As Canadian CIOs looking increasingly at various flavours of the cloud for some of their organization’s solutions they also have to consider the security impacts — in particular if they can use their current strategy or need a separate one for the cloud.
An article this week on CSO Online citing two recent vendor surveys that brings interesting light to the question and points to information CISOs need to keep in mind.
For example, an analysis of customer data from cloud security provider Alert Logic shows that in all types of cloud environments by far the most common type of incident was a Web application attack (75 per cent), followed by brute force attack (16 per cent), reconnaissance (5 per cent), and server-side ransomware (2 per cent).
Of those Web app attacks, the most common vectors were SQL (47.74 per cent), Joomla (26.11 per cent), Apache Struts (10.11 per cent), and Magento (6.98 per cent).
Of the sites that faced brute force attacks WordPress was the most common target at 41 per cent, followed by MS SQL at 19 per cent.
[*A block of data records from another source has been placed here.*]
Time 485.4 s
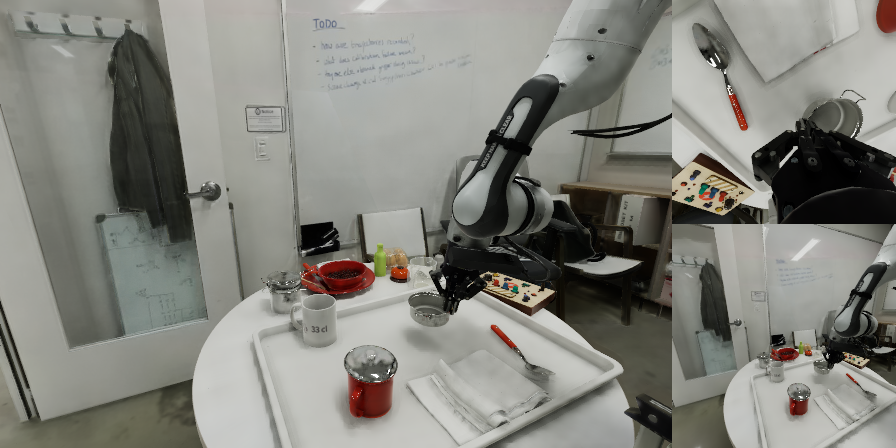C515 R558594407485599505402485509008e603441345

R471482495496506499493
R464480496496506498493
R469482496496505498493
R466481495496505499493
Note that WordPress, Joomla and Magneto are public cloud offerings.
So one question raised by this data is what’s your organization’s strategy for protecting against these attacks?
The article quotes Alert Logic advising CISOs to focus on three main areas for their cloud security strategy:
— Security tools for cloud environments must be native to the cloud;
— Define your architecture around the security and management benefits offered by the cloud, not the same architecture used in your traditional data centers;
–Identify points where cloud deployments are interconnected to traditional data centers running legacy code, because these are weak points.
The other survey cited was done for network monitoring solutions provider Gigamon. Half of the respondants said the cloud can “hide” information that enables them to identify threats. Almost half agreed that with the cloud they don’t see information on what is being encrypted, on insecure applications or traffic, while about one-third said they don’t get information on SSL/TLS certificate validity.
There are ways to solve the visibility problem, a Gigamon official is quoted as saying, starting by identifying how you want to organize and implement your security posture. These include any or all of intrustion detection systems (IDS), security information and event management (SIEM), forensics, data loss prevention (DLP), advanced threat detection (ATD).
There’s also this advice from the Gigamon exec: Not everything about a company’s existing security strategy has to change for the cloud. Keep using deep content inspection for forensics and threat detection, for example.
Cloud security is a tough challenge for CISOs. It takes a lot to craft a strategy that protects the organization yet still allows the advantages of flexibility that cloud allows. But as many organizations can show, there are ways.